Ese panorama estructural, que obviamente tiene consecuencias funcionales, se completa negativamente con la ausencia de una decidida política nacional de uso del fruto de la evaluación rigurosa de tecnologías y procedimientos médicos, tal como la practicada en el Reino Unido con instituciones como el NICE (National Institute for Clinical Excellence), pese a que ello está recogido en normas legales vigentes (Ley de Cohesión del SNS, real decreto de Ordenación de Prestaciones), y que existen agencias estatal y autonómicas que tienen esa misión de evaluación.
Algunas iniciativas del Gobierno central (como el aún no nacido decreto de troncalidad), corporativas (como las recomendaciones del Foro de la Profesión Médica de la Organización Médica Colegial), u organizativas (Servicio de Salud del País Vasco) apuntan en la dirección correcta, pero se echa en falta una propuesta ambiciosa con cierta visión holística que, con carácter de Pacto de Toledo sanitario, incorpore la voluntad de reforma de aquellos elementos estructurales y funcionales que fomentan la mera producción indiscriminada de actos médicos con independencia de su utilidad real.

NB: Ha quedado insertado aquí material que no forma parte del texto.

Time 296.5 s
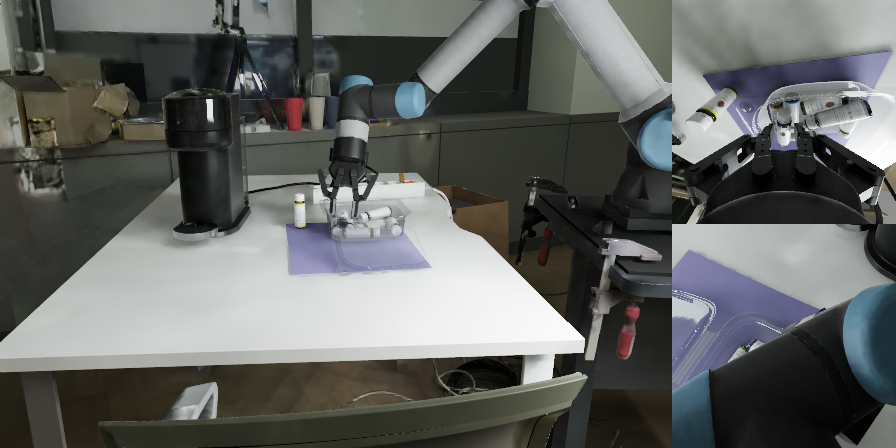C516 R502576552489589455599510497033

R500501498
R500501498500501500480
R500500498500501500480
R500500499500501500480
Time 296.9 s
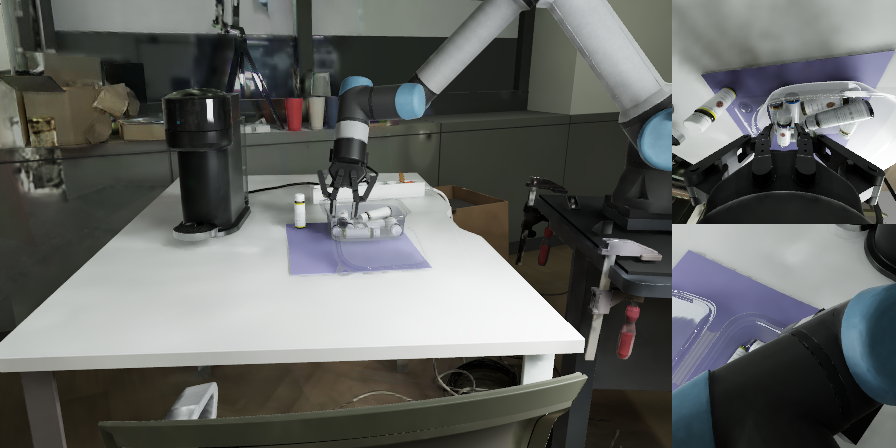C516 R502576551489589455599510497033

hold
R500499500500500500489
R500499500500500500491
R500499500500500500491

La ya existente limitación de recursos disponibles conducirá inevitablemente a recortes en el servicio. Y lo peor de ello es que, al ser indiscriminados, sí pueden dañar el resultado. Del mismo modo que un crecimiento inercial del gasto sanitario no garantiza mejora en la salud, su contención no selectiva sí puede dañarla en un sistema como el nuestro. La supresión de lo inapropiado debe ser llevada a cabo en todo caso, y tiene mayor potencialidad económica para la sostenibilidad del SNS que las medidas de participación del usuario en el coste.
José Luis Conde Olasagasti es médico nefrólogo, exsubsecretario de Sanidad y fue el primer director de la Agencia de Evaluación de Tecnologías Sanitarias del Instituto de Salud Carlos III.